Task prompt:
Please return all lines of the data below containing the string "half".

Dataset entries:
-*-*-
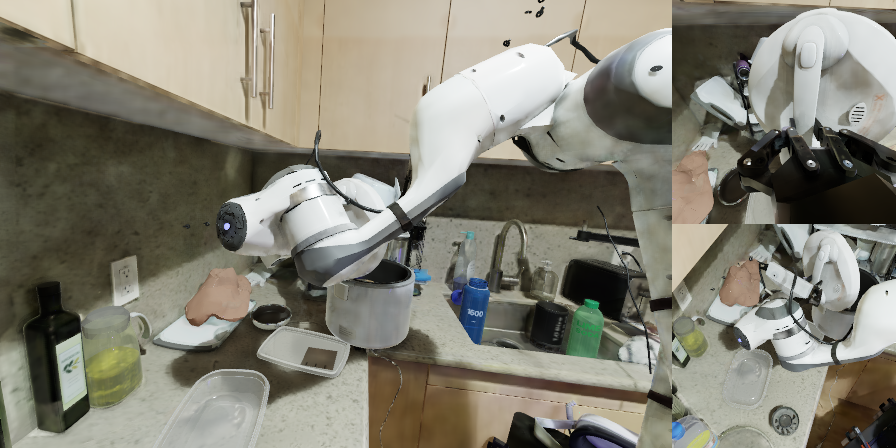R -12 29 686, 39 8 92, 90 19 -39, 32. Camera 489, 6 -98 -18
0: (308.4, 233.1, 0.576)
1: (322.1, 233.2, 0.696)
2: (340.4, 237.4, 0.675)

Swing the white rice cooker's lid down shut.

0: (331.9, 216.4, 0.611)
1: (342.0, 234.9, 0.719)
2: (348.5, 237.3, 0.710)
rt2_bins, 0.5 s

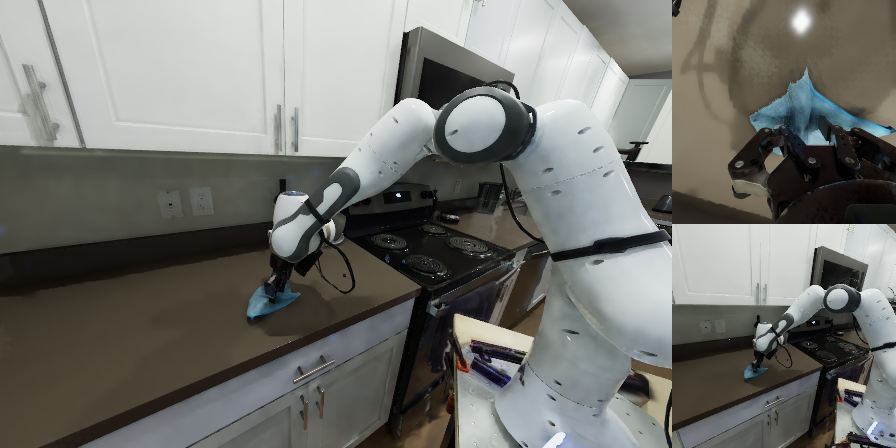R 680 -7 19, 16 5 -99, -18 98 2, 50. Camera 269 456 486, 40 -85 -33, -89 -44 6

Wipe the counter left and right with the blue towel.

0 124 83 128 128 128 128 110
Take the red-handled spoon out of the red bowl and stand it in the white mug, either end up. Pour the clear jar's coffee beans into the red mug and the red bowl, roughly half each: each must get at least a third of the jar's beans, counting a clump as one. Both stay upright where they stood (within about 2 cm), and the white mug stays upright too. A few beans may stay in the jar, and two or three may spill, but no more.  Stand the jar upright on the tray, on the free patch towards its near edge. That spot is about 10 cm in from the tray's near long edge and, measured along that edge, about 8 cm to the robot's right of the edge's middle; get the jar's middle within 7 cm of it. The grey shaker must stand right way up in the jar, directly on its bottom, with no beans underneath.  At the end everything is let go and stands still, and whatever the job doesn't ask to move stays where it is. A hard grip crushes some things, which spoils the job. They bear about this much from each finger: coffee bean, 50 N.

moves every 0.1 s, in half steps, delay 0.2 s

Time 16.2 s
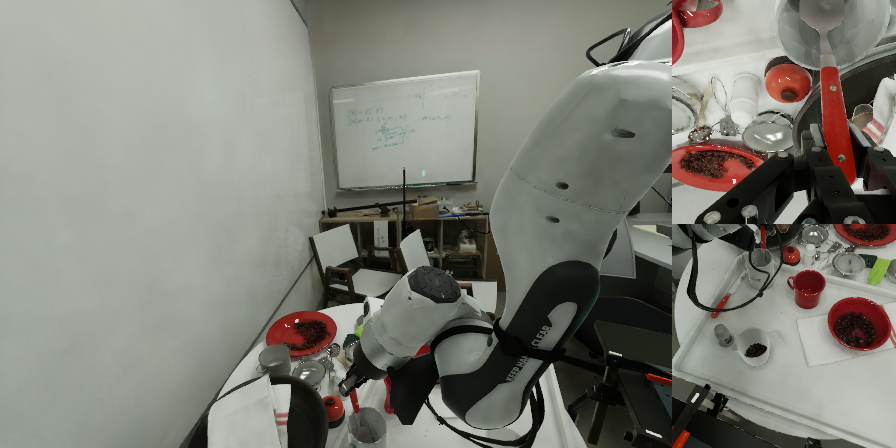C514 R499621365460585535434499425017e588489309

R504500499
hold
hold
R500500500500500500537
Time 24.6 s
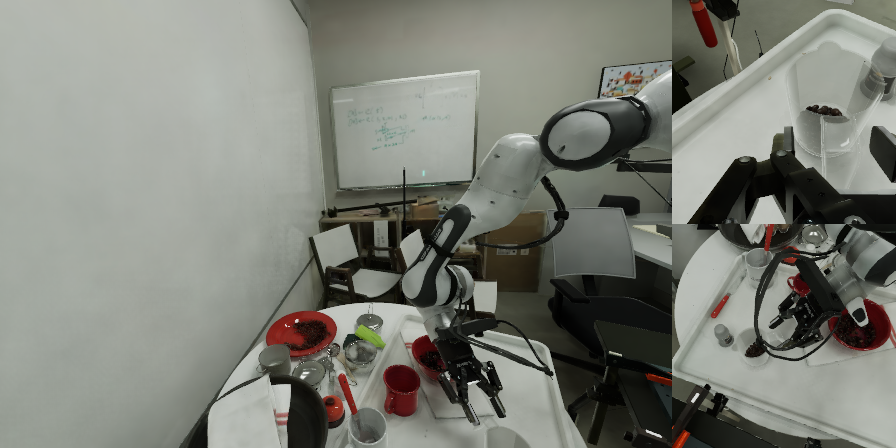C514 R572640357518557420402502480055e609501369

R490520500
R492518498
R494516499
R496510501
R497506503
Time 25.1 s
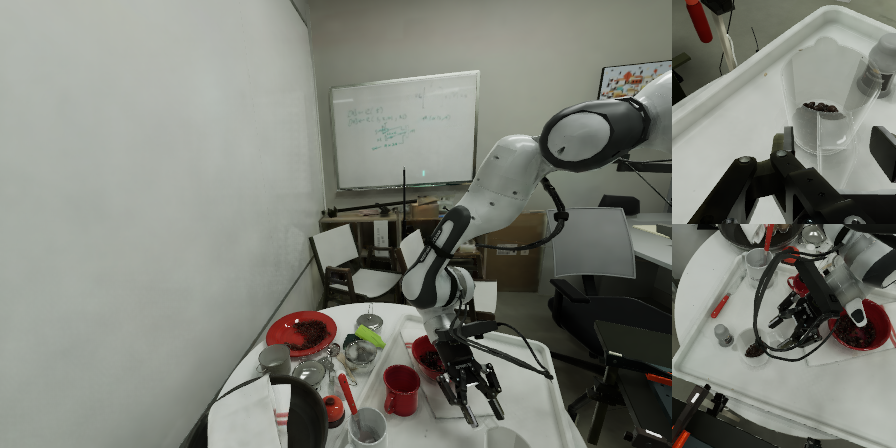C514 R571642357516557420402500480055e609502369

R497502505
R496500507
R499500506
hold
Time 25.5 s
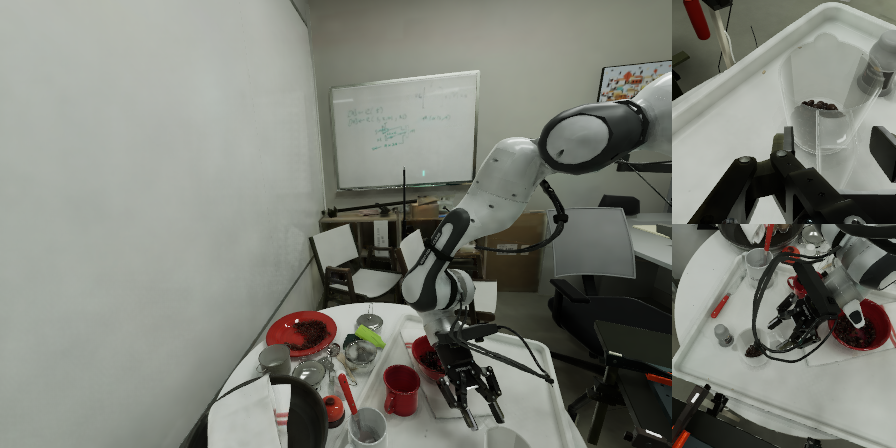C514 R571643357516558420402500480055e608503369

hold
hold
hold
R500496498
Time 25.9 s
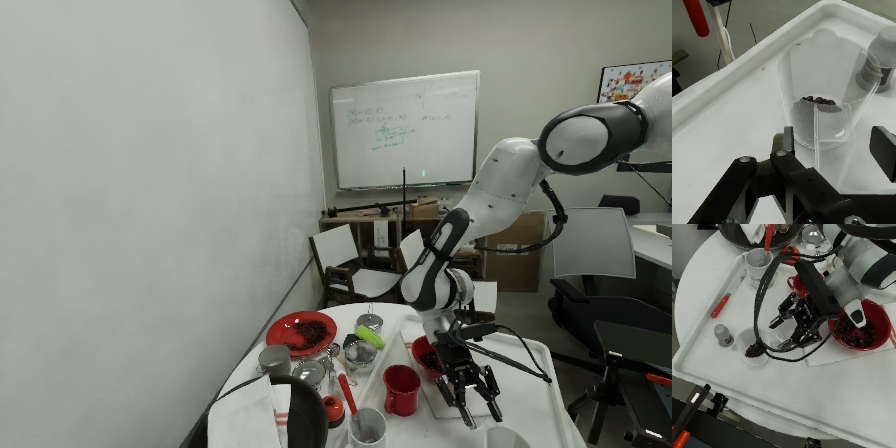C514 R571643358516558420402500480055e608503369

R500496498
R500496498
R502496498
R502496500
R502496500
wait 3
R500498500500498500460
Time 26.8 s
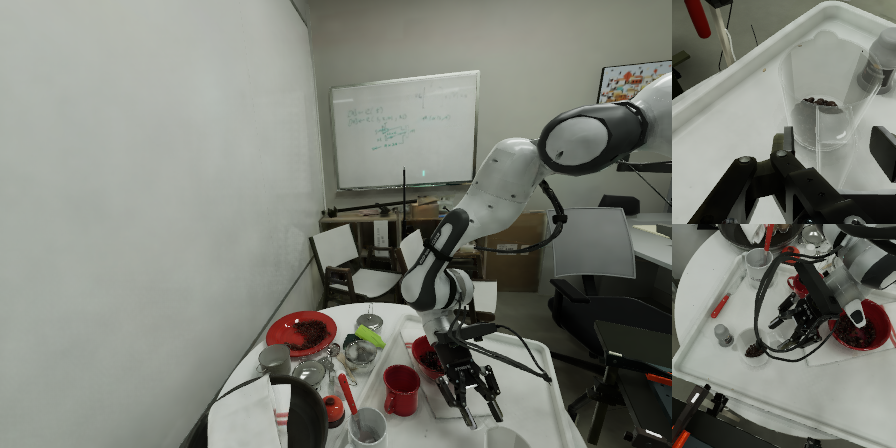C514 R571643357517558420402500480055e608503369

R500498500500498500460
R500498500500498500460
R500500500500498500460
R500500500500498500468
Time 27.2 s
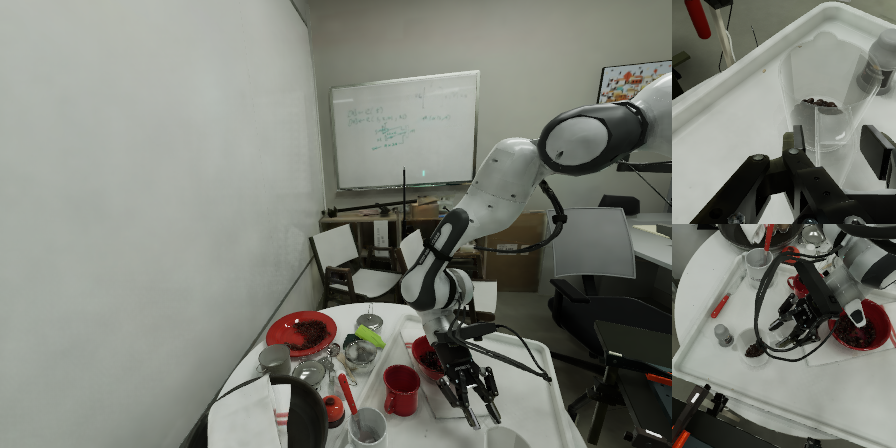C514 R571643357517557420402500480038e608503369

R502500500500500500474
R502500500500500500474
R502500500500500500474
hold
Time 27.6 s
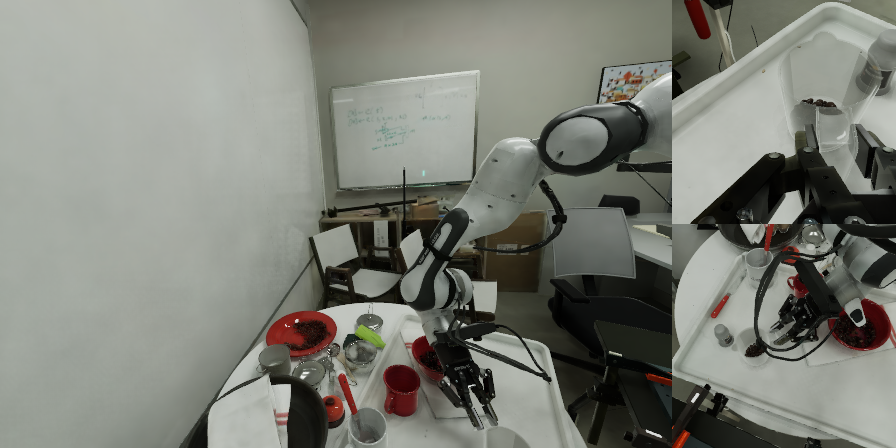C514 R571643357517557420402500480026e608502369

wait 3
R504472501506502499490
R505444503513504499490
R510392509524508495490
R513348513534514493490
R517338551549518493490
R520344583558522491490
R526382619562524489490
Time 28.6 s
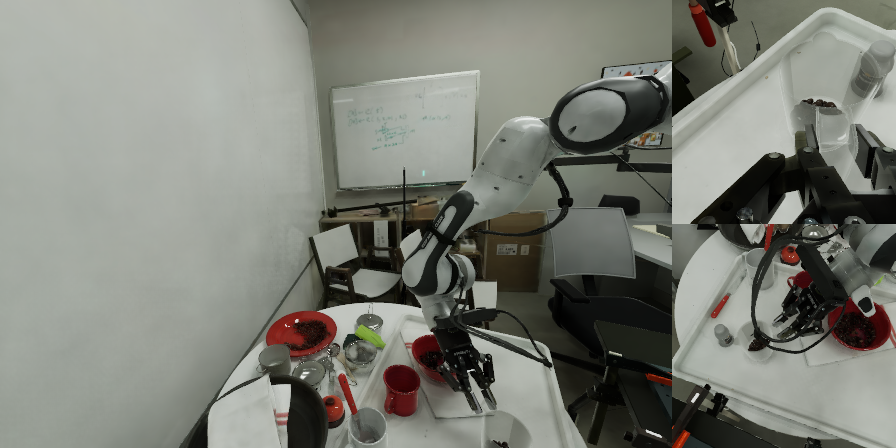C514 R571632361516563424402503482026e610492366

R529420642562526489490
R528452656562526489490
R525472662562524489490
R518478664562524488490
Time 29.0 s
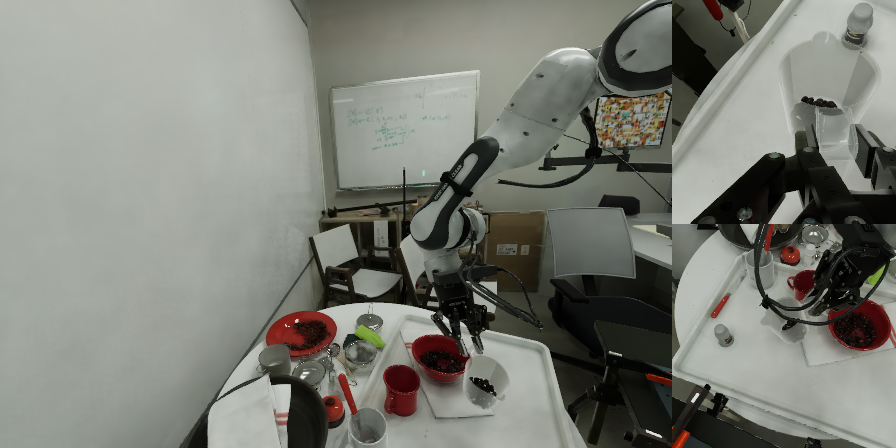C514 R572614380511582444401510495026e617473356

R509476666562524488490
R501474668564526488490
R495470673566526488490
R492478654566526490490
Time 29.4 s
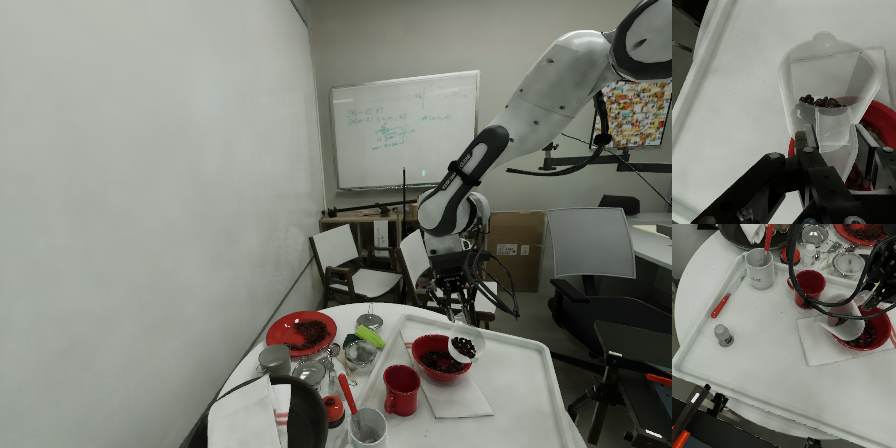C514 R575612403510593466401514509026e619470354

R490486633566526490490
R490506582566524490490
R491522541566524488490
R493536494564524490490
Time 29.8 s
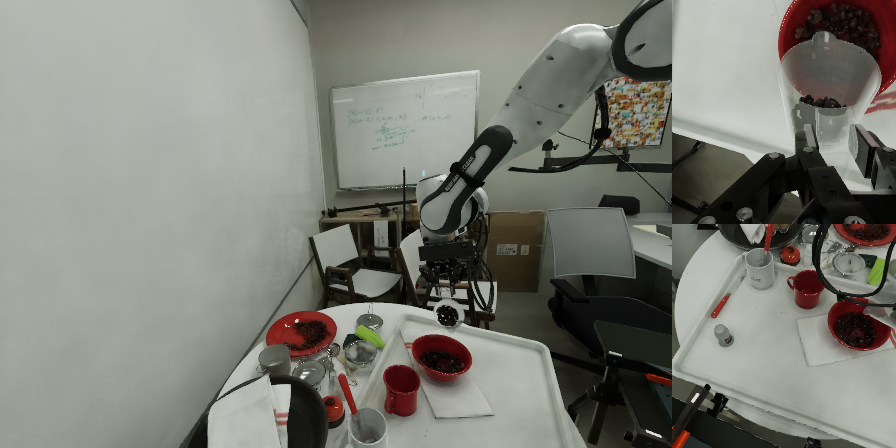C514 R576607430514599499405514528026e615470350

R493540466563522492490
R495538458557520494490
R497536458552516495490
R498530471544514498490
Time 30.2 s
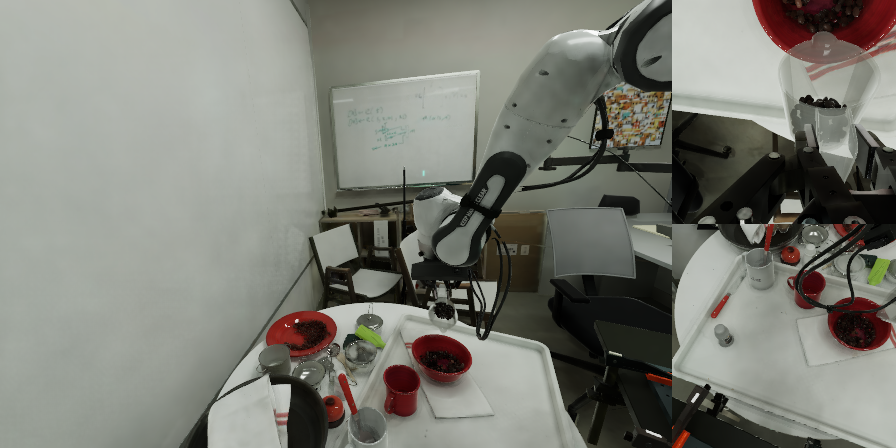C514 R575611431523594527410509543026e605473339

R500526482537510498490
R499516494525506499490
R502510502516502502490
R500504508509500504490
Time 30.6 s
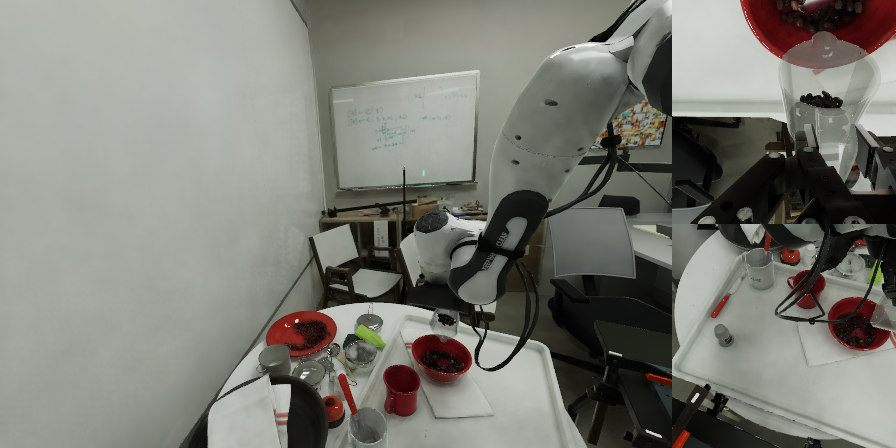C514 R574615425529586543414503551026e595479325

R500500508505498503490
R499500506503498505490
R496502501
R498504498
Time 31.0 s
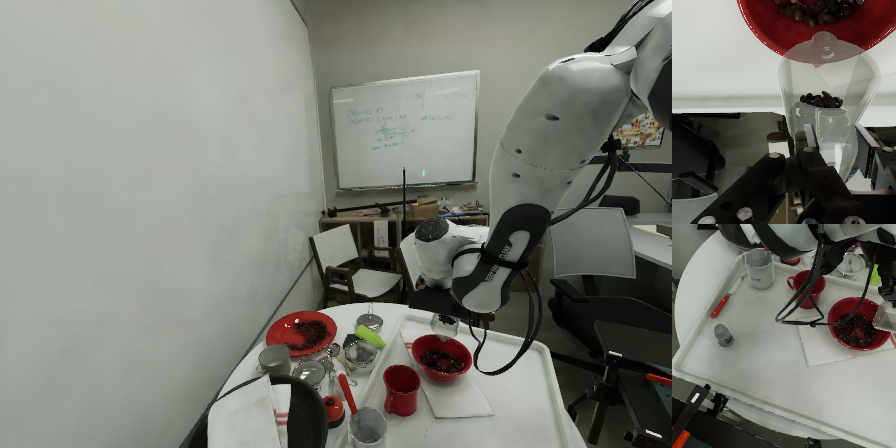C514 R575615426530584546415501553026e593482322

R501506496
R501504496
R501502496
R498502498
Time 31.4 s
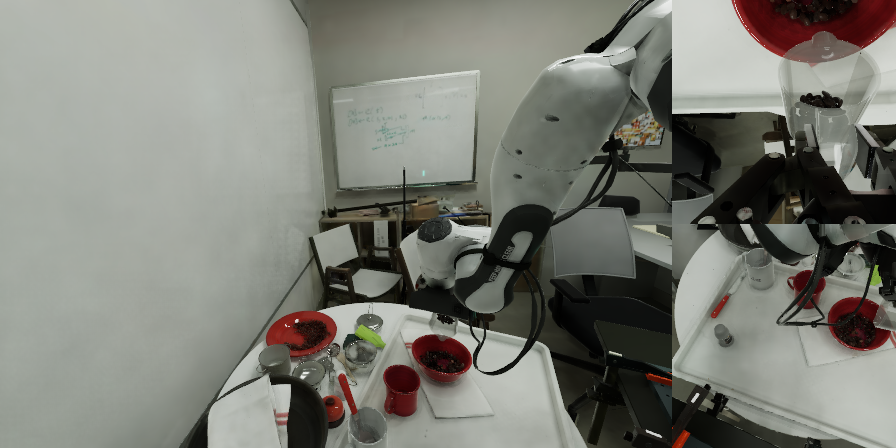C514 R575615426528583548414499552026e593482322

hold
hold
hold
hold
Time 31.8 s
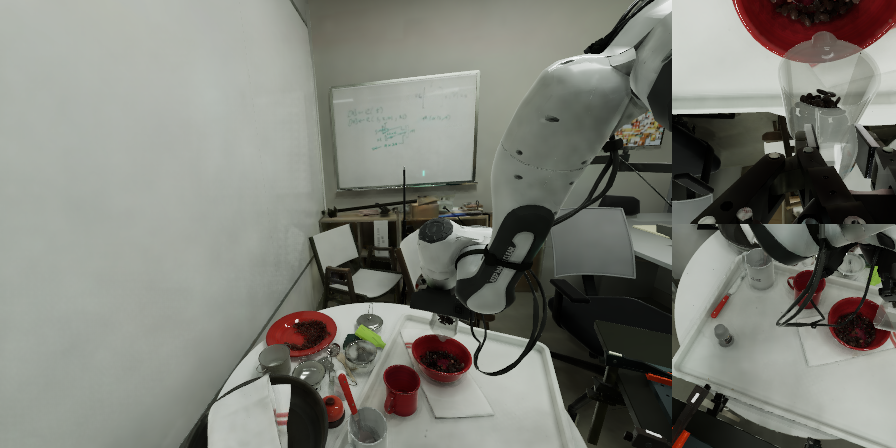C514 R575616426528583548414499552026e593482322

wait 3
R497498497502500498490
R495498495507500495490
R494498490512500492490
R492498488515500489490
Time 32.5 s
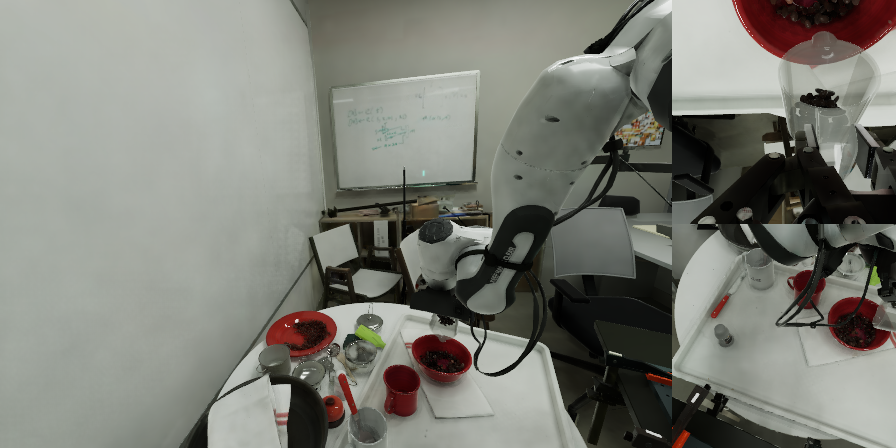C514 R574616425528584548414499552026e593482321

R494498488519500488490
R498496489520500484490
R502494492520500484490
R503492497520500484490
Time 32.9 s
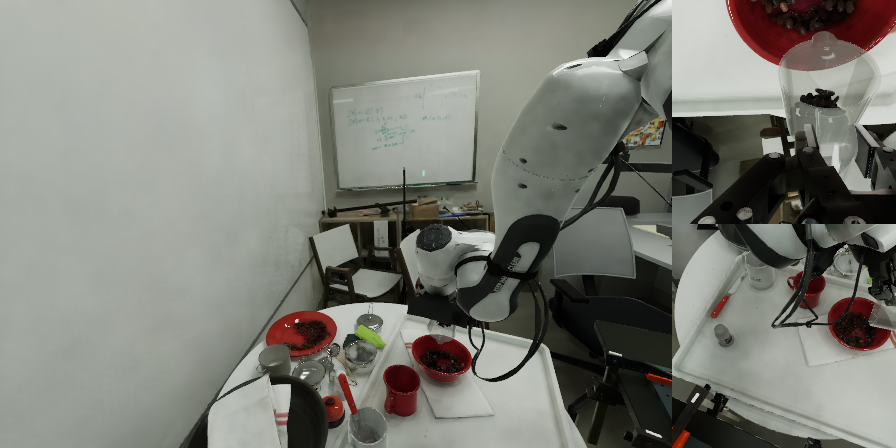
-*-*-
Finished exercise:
Take the red-handled spoon out of the red bowl and stand it in the white mug, either end up. Pour the clear jar's coffee beans into the red mug and the red bowl, roughly half each: each must get at least a third of the jar's beans, counting a clump as one. Both stay upright where they stood (within about 2 cm), and the white mug stays upright too. A few beans may stay in the jar, and two or three may spill, but no more.  Stand the jar upright on the tray, on the free patch towards its near edge. That spot is about 10 cm in from the tray's near long edge and, measured along that edge, about 8 cm to the robot's right of the edge's middle; get the jar's middle within 7 cm of it. The grey shaker must stand right way up in the jar, directly on its bottom, with no beans underneath.  At the end everything is let go and stands still, and whatever the job doesn't ask to move stays where it is. A hard grip crushes some things, which spoils the job. They bear about this much from each finger: coffee bean, 50 N.
moves every 0.1 s, in half steps, delay 0.2 s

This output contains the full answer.